Дети века - [19]

Шрифт
Интервал

Эмма рассмеялась.

— Кто ж может полюбить два увядших цветка, намоченных в уксусе и пропитанных горечью? — сказала она.

— Не прерывай меня, — возразила более отважная Иза, — молодой человек влюбится…

— Ах, Иза, неужели ты решилась бы на это?

— Я совершеннолетняя, отец ничего не помнит, мачеха жаждет нашей гибели, что ж нам делать?

— Знаешь ли, что я дрожу, когда слышу от тебя подобные речи.

— И я дрожу, но только с досады, — прибавила Иза. — Веришь ли, что даже аптекарчик Скальский кажется мне приличным, и я мысленно ищу в нем освободителя.

— Фи! — воскликнула Эмма. — Сын аптекаря! Помилосердуй!

— Я же говорила тебе, что назло ей готова выйти хоть за лесничего.

— Тсс!

Сестры замолчали. Послышались шаги и веселый разговор. Эмма снова принялась за Ламартина. Люис действительно приближался по аллее с гостем, и был довольно смешон в своей изысканном костюме.

Искусно скроенное платье не могло скрыть горба; лицо его, хотя и красивое, отличалось злобным выражением, а движениями и походкой, подражая франтам, счастливее его сложенным, он добровольно делался смешным.

Вдруг лицо Люиса, раскрасневшееся после обеда, побледнело; он первый увидел сидевших на скамейке сестер и догадался, что они нарочно сюда пробрались.
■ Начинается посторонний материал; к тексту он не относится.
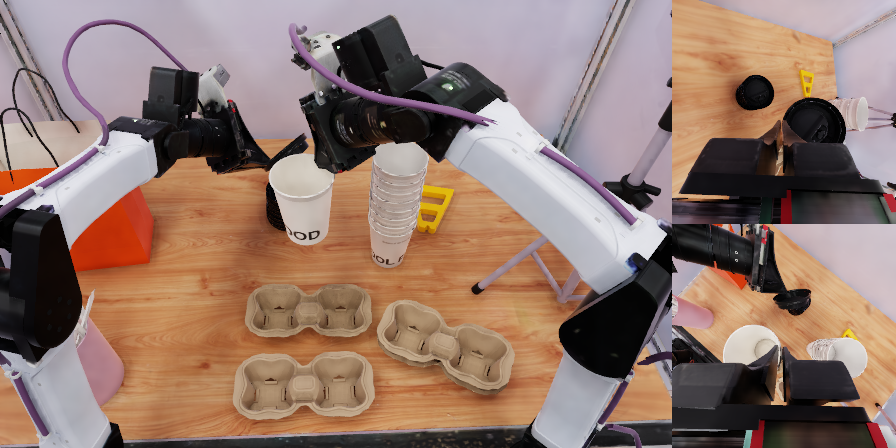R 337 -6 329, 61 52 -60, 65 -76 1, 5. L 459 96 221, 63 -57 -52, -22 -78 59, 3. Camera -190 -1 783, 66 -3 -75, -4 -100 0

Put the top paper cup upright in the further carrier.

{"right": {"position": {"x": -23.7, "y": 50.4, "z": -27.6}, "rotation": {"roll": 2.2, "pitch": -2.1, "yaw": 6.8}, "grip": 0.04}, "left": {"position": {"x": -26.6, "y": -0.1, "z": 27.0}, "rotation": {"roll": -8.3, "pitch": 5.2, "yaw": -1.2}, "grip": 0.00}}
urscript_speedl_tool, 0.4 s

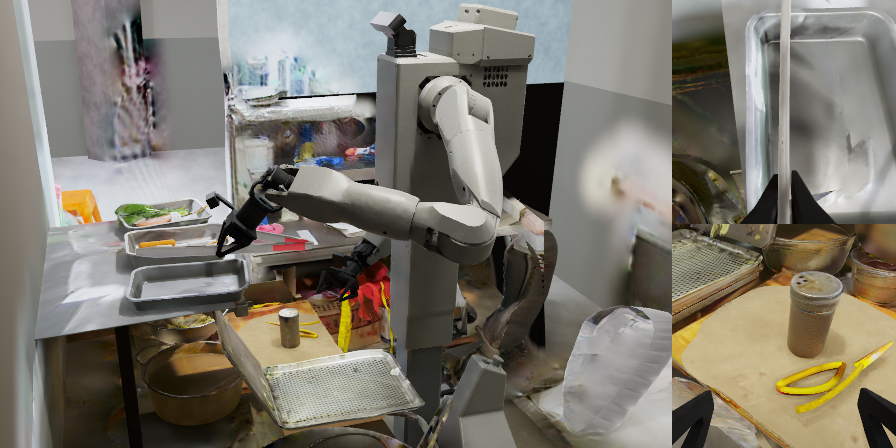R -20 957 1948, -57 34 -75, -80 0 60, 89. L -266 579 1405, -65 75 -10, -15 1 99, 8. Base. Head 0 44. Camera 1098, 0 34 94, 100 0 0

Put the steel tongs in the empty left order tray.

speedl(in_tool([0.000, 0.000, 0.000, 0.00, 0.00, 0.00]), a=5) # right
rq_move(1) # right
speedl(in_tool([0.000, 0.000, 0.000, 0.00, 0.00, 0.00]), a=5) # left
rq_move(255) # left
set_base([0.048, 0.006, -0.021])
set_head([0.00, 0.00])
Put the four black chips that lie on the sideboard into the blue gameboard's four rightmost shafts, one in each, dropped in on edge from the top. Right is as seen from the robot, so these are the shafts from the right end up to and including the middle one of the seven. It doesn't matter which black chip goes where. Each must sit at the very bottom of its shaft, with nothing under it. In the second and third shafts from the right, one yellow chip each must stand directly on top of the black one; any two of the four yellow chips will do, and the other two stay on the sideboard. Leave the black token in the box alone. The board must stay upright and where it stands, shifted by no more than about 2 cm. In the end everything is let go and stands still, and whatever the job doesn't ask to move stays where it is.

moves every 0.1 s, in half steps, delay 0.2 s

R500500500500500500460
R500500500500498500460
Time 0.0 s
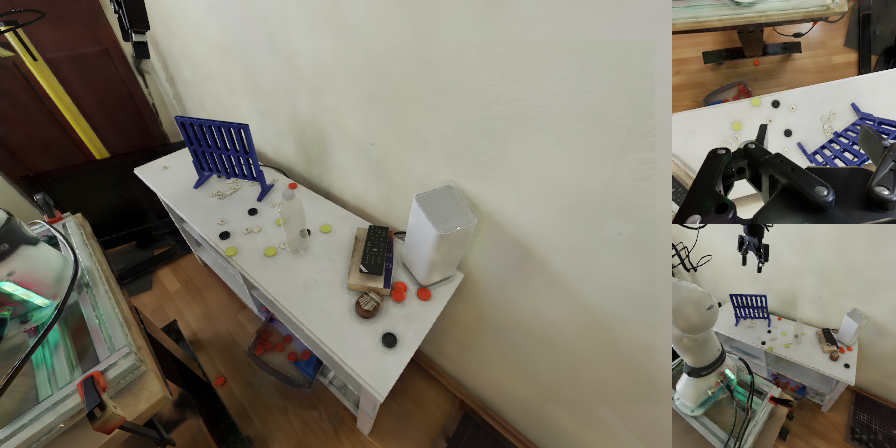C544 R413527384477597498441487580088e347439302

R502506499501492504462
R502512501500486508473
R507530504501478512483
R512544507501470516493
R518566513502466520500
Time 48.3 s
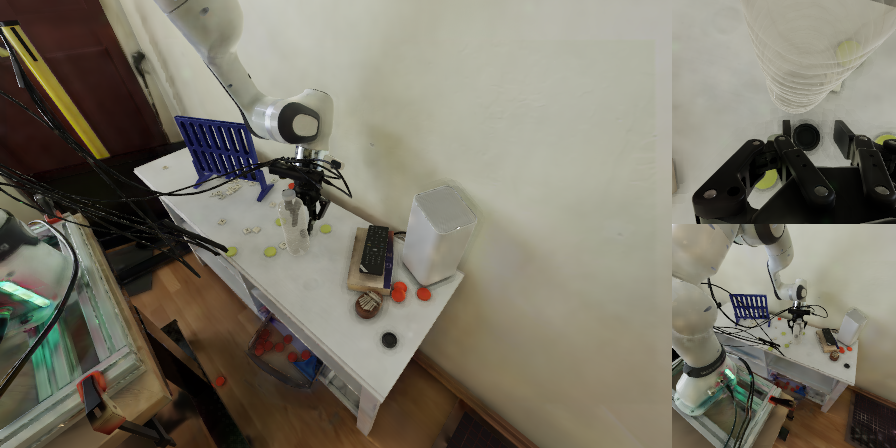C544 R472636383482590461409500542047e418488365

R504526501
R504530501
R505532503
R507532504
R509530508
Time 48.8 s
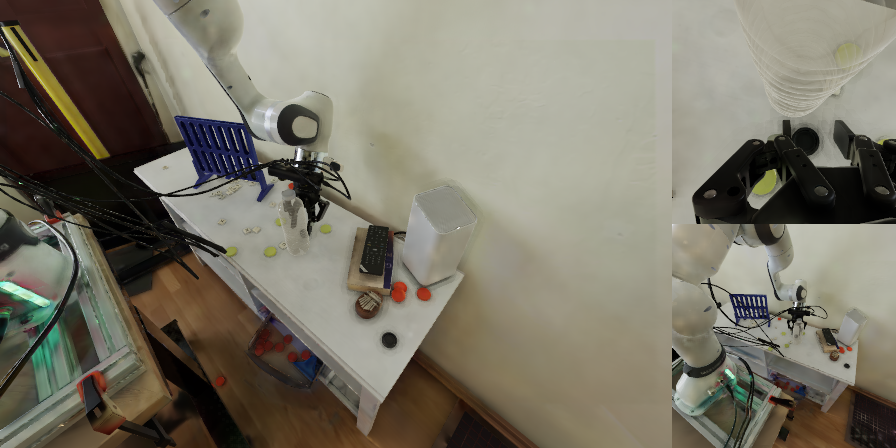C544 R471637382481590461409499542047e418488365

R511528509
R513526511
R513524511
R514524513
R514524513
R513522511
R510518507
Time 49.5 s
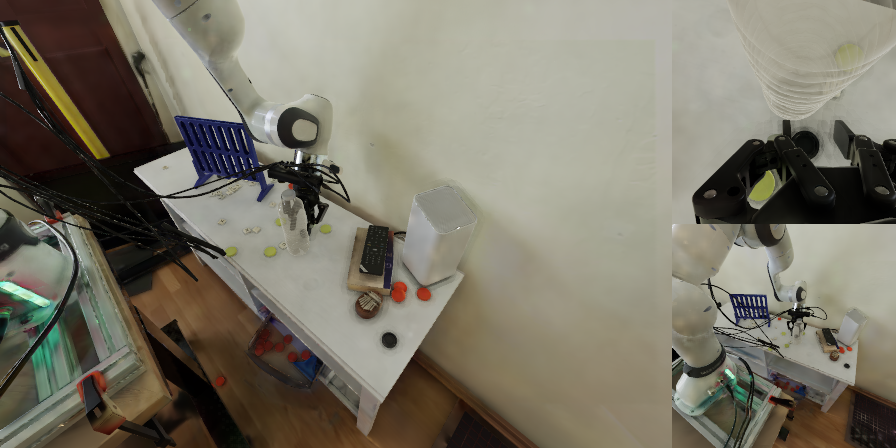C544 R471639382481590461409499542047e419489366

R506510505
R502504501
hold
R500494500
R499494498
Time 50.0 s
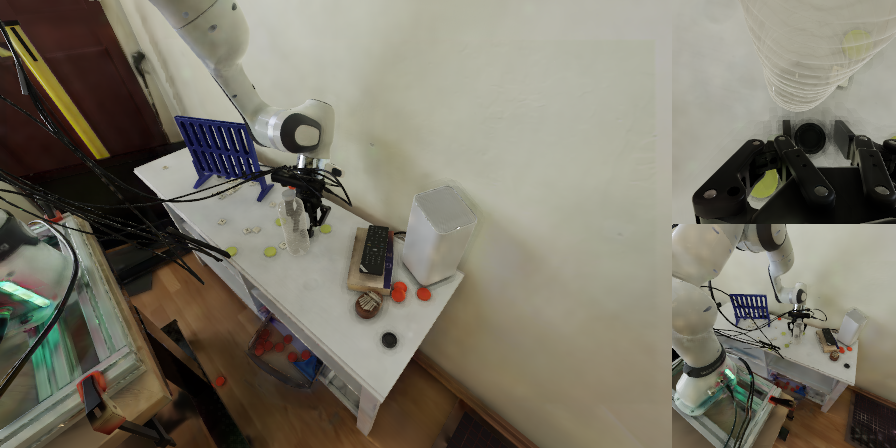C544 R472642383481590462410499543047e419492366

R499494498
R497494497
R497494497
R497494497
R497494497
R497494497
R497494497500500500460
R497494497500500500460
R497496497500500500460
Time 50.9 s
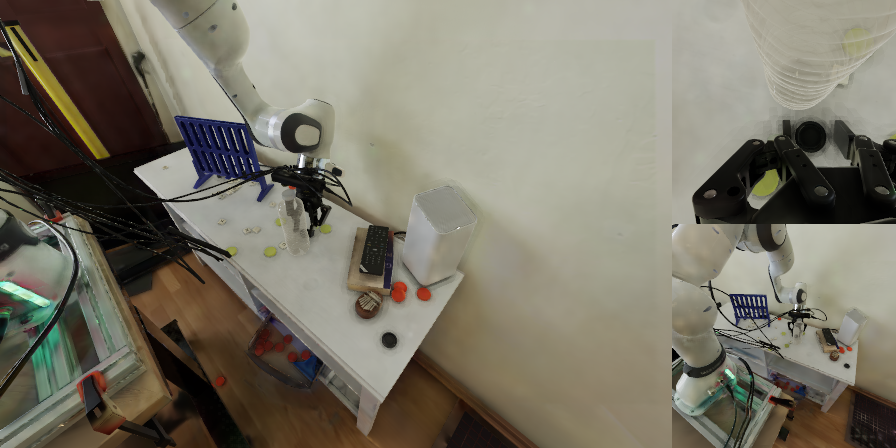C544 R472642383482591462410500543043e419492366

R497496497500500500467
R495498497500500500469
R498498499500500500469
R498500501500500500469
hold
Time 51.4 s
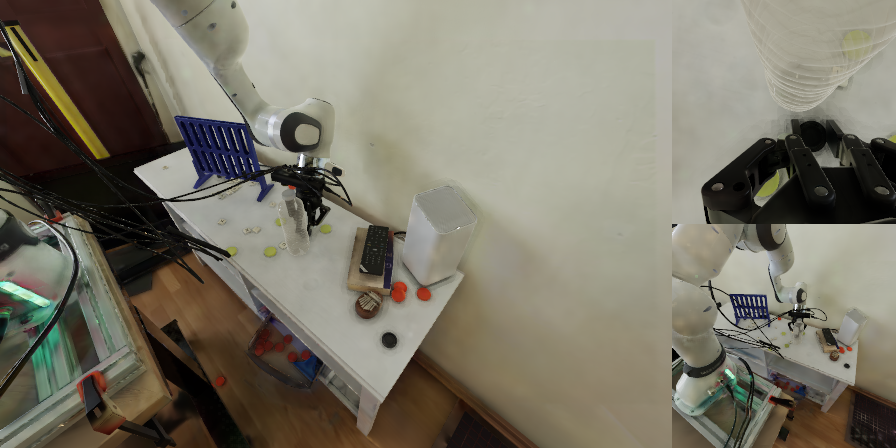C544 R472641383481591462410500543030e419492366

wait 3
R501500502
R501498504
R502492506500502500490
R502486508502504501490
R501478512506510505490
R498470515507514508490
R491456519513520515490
Возвратиться назад не представлялось возможности, потому что могли бы возникнуть Бог знает какие догадки, а между тем он не знал, что делать.

Барон стоял на пороге беседки и с любопытством смотрел на девиц, очень хорошо зная историю дома; он желал знать, как поступит молодой граф в данном случае.

Люис обдумывал, графини притворялись, что ничего не видят. Эмма читала. Хитрый юноша слегка толкнул барона.

— Не будем мешать им, — сказал он. — Мои сестры, эксцентричные, любящие уединение и несколько одичалые. Представь себе, что мама не могла упросить их выйти сегодня к обеду.

Барон отступал как-то медленно, ибо, по-видимому, не хотелось ему уйти таким образом. Иза увидела маневр, догадалась о какой-нибудь проделке брата и из опасения, чтоб не скрылся гость, громко окликнула Люиса.

Девицы притворились, что за деревьями не видели барона.

— Люис! — позвала она. — Поди же к нам; не бойся, мы одни.

— A, — проговорил брат, кусая губы, — это какое-то чудо, что Иза не убежала. Пойдем.

Он в душе проклинал негодницу, — но приличие… "Ах и зачем было приводить его в сад?"

Войдя в беседку, он представлял гостя сестрам.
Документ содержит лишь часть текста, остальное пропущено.